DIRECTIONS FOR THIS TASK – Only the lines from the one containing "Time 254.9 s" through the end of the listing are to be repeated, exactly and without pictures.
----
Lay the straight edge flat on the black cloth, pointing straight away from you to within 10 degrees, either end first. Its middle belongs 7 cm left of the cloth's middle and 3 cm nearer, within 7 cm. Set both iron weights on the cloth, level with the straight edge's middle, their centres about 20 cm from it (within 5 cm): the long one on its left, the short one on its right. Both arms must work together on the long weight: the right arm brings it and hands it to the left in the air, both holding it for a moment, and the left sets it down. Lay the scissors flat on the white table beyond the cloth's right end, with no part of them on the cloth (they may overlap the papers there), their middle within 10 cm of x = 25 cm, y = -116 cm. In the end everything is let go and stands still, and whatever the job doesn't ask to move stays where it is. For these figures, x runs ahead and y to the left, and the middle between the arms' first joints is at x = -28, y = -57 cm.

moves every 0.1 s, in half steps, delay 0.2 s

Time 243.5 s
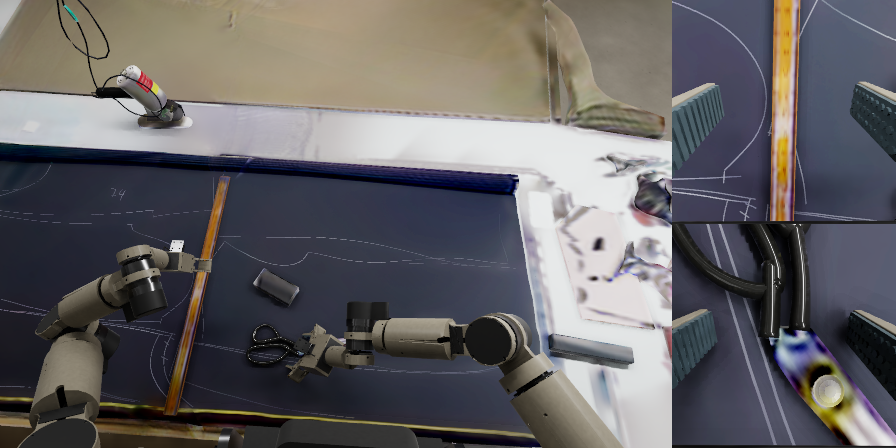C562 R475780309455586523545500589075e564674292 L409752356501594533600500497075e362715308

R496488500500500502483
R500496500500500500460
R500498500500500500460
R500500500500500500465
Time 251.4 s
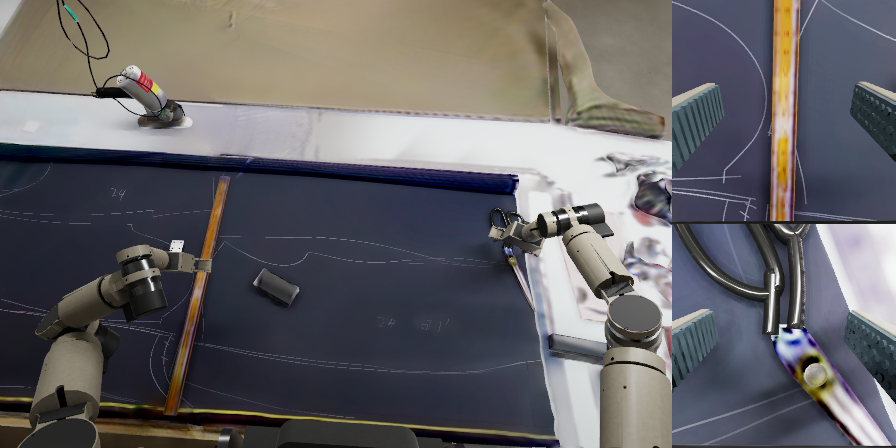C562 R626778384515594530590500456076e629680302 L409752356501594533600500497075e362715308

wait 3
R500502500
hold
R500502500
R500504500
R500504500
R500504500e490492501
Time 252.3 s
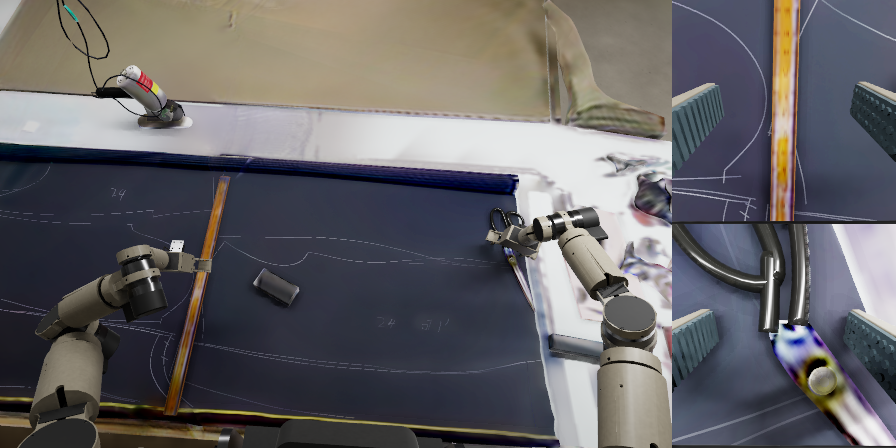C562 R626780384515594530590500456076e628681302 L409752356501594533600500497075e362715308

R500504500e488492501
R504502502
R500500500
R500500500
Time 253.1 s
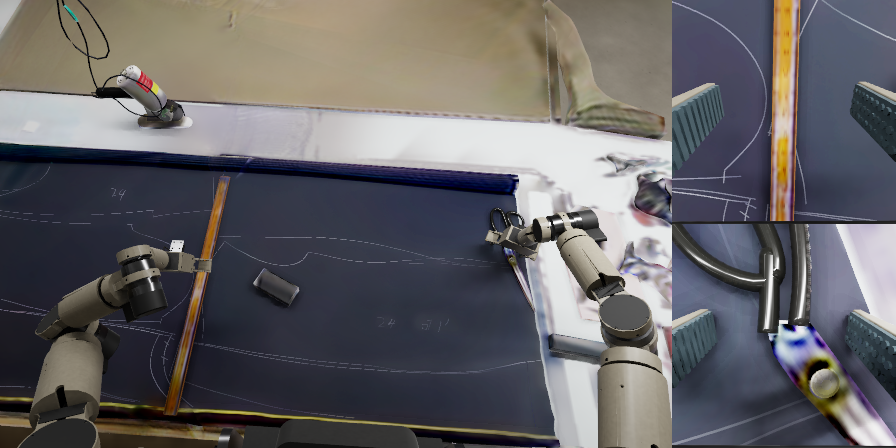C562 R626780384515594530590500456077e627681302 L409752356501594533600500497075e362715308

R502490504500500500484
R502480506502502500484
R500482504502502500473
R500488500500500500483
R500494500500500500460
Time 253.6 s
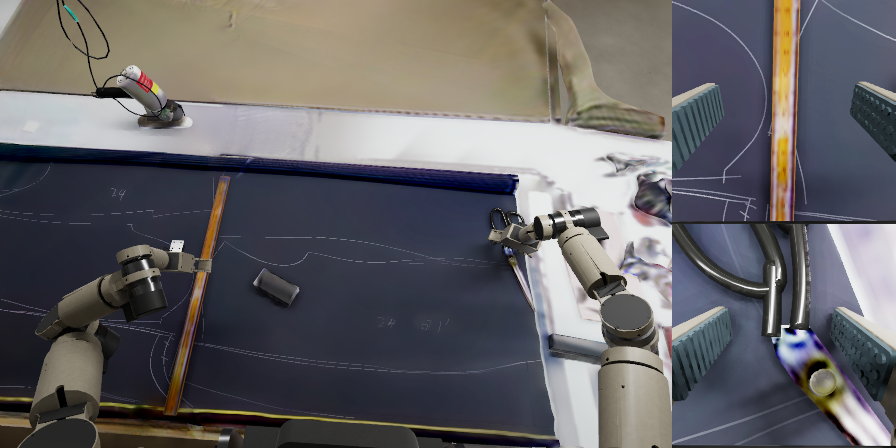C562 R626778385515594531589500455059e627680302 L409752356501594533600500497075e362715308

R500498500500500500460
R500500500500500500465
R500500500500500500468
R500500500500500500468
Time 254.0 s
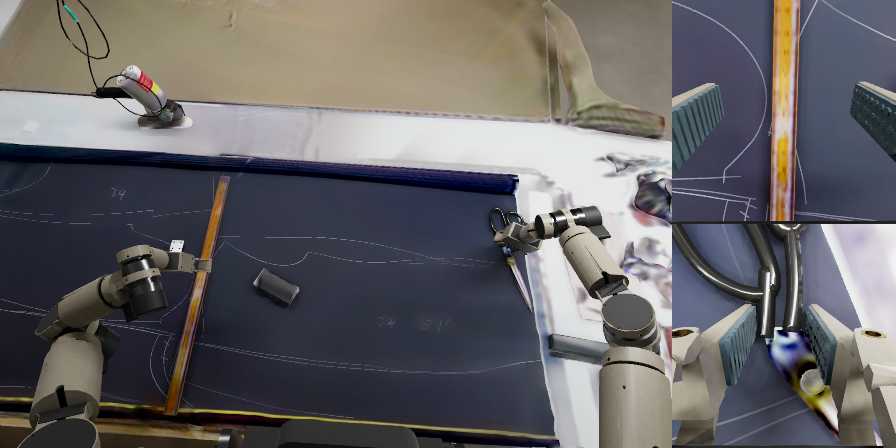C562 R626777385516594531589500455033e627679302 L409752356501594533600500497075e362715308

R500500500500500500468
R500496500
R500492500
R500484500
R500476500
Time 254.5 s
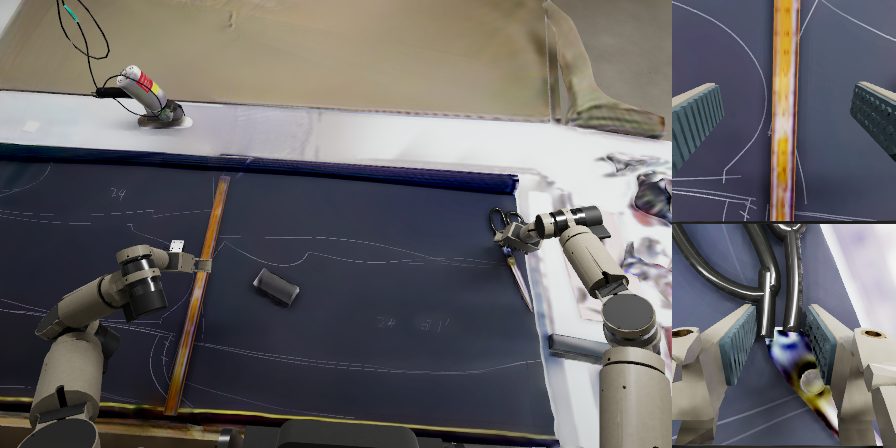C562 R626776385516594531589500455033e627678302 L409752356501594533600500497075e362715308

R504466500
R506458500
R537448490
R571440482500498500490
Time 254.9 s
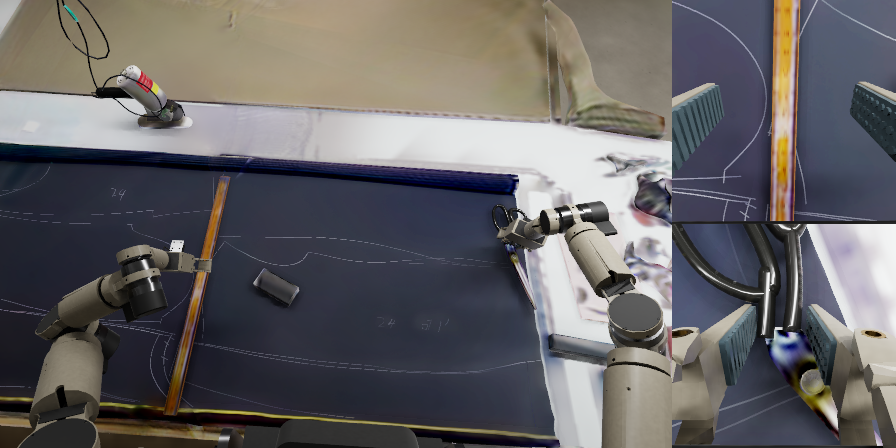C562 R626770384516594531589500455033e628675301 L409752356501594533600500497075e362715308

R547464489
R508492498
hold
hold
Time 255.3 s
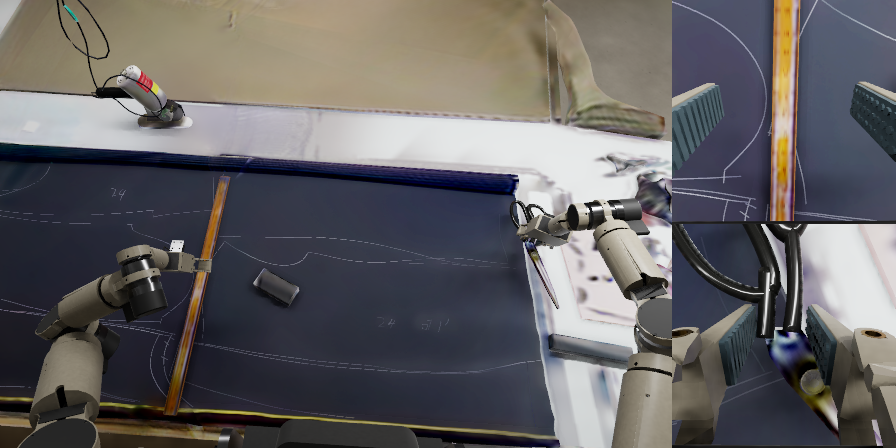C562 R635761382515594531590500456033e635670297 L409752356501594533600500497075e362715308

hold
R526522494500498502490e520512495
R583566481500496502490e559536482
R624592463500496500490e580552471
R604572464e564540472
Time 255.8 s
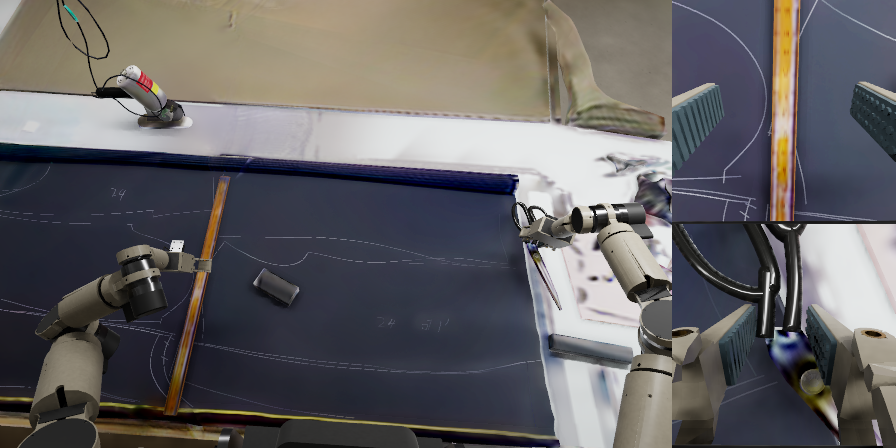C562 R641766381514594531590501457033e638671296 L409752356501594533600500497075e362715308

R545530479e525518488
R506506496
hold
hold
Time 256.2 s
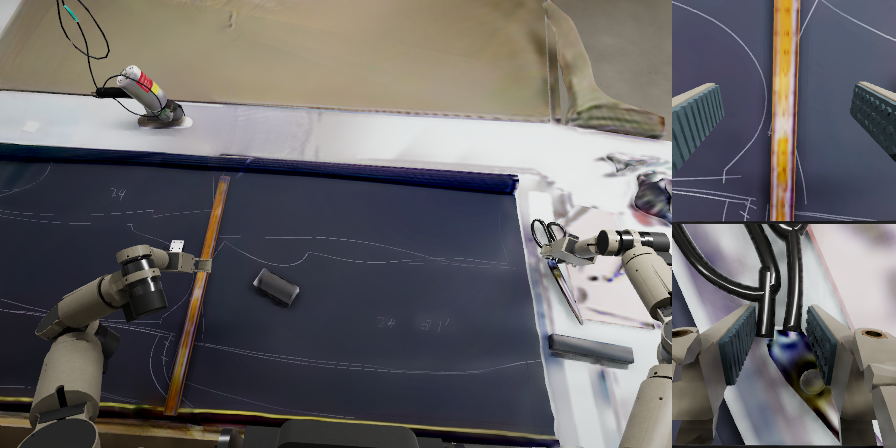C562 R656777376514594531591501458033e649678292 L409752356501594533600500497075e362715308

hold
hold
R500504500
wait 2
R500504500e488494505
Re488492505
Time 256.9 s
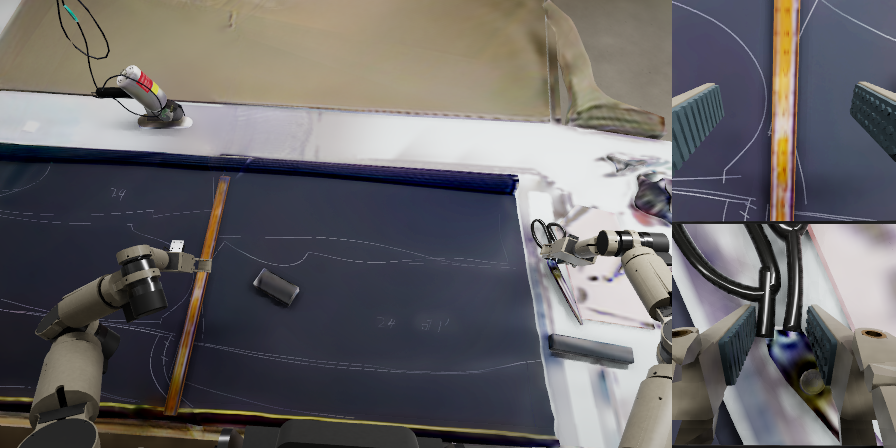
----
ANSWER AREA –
Time 254.9 s
C562 R626770384516594531589500455033e628675301 L409752356501594533600500497075e362715308

R547464489
R508492498
hold
hold
Time 255.3 s
C562 R635761382515594531590500456033e635670297 L409752356501594533600500497075e362715308

hold
R526522494500498502490e520512495
R583566481500496502490e559536482
R624592463500496500490e580552471
R604572464e564540472
Time 255.8 s
C562 R641766381514594531590501457033e638671296 L409752356501594533600500497075e362715308

R545530479e525518488
R506506496
hold
hold
Time 256.2 s
C562 R656777376514594531591501458033e649678292 L409752356501594533600500497075e362715308

hold
hold
R500504500
wait 2
R500504500e488494505
Re488492505
Time 256.9 s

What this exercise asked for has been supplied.